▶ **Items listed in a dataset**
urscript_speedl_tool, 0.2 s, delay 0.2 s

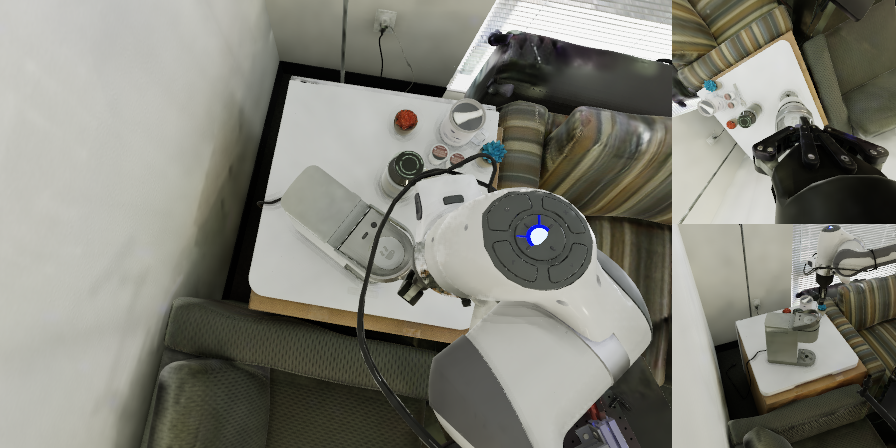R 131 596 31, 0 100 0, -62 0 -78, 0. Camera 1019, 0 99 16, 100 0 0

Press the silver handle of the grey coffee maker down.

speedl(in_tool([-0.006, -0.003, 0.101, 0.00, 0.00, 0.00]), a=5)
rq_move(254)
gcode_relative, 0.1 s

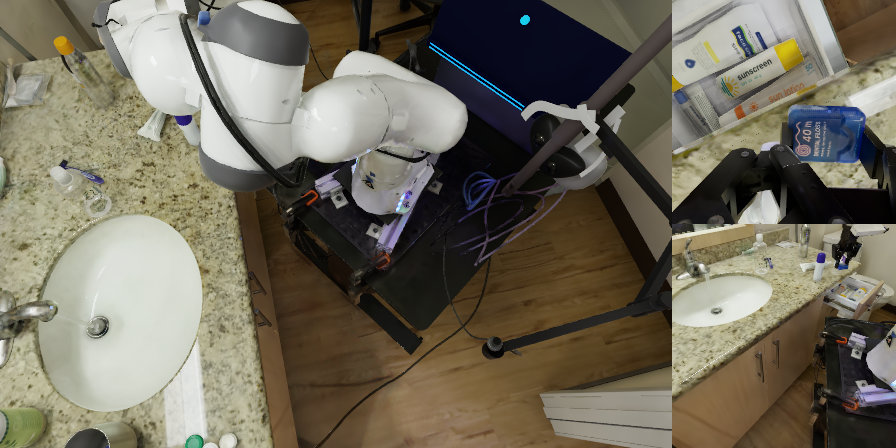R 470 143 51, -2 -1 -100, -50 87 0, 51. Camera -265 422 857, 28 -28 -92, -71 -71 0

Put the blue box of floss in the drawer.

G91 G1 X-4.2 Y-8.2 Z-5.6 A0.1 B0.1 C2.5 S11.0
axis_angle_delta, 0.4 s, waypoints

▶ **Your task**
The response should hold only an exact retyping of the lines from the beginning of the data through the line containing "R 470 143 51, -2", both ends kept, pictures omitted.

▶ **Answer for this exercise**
urscript_speedl_tool, 0.2 s, delay 0.2 s

R 131 596 31, 0 100 0, -62 0 -78, 0. Camera 1019, 0 99 16, 100 0 0

Press the silver handle of the grey coffee maker down.

speedl(in_tool([-0.006, -0.003, 0.101, 0.00, 0.00, 0.00]), a=5)
rq_move(254)
gcode_relative, 0.1 s

R 470 143 51, -2 -1 -100, -50 87 0, 51. Camera -265 422 857, 28 -28 -92, -71 -71 0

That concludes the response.